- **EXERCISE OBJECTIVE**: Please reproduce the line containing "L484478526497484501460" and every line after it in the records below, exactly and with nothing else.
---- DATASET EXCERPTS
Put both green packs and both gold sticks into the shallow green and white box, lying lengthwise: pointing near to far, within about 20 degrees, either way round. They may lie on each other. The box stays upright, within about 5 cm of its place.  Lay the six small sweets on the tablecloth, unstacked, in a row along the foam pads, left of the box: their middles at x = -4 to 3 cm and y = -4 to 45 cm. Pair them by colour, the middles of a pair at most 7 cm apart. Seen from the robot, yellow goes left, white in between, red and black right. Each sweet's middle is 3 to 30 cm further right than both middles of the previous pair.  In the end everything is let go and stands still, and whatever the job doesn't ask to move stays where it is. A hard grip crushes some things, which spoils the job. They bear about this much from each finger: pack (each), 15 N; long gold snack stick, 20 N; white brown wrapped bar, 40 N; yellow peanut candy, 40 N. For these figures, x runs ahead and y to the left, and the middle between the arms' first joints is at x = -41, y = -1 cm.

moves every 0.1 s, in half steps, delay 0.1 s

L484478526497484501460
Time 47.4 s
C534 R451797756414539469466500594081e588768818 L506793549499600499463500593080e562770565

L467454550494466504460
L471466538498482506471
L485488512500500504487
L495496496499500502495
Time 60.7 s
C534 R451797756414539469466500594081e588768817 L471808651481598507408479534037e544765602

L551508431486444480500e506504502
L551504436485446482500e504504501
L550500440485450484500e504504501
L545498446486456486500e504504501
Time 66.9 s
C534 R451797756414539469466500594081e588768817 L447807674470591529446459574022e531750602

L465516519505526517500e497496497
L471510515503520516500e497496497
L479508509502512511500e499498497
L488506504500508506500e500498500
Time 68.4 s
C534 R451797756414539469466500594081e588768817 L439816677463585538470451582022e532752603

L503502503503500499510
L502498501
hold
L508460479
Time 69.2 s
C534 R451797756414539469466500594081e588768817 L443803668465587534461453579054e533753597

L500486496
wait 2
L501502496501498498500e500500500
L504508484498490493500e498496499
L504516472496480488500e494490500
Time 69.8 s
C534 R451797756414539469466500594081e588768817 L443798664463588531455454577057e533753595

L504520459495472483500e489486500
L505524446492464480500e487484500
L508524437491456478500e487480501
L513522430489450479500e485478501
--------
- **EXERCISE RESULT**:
L484478526497484501460
Time 47.4 s
C534 R451797756414539469466500594081e588768818 L506793549499600499463500593080e562770565

L467454550494466504460
L471466538498482506471
L485488512500500504487
L495496496499500502495
Time 60.7 s
C534 R451797756414539469466500594081e588768817 L471808651481598507408479534037e544765602

L551508431486444480500e506504502
L551504436485446482500e504504501
L550500440485450484500e504504501
L545498446486456486500e504504501
Time 66.9 s
C534 R451797756414539469466500594081e588768817 L447807674470591529446459574022e531750602

L465516519505526517500e497496497
L471510515503520516500e497496497
L479508509502512511500e499498497
L488506504500508506500e500498500
Time 68.4 s
C534 R451797756414539469466500594081e588768817 L439816677463585538470451582022e532752603

L503502503503500499510
L502498501
hold
L508460479
Time 69.2 s
C534 R451797756414539469466500594081e588768817 L443803668465587534461453579054e533753597

L500486496
wait 2
L501502496501498498500e500500500
L504508484498490493500e498496499
L504516472496480488500e494490500
Time 69.8 s
C534 R451797756414539469466500594081e588768817 L443798664463588531455454577057e533753595

L504520459495472483500e489486500
L505524446492464480500e487484500
L508524437491456478500e487480501
L513522430489450479500e485478501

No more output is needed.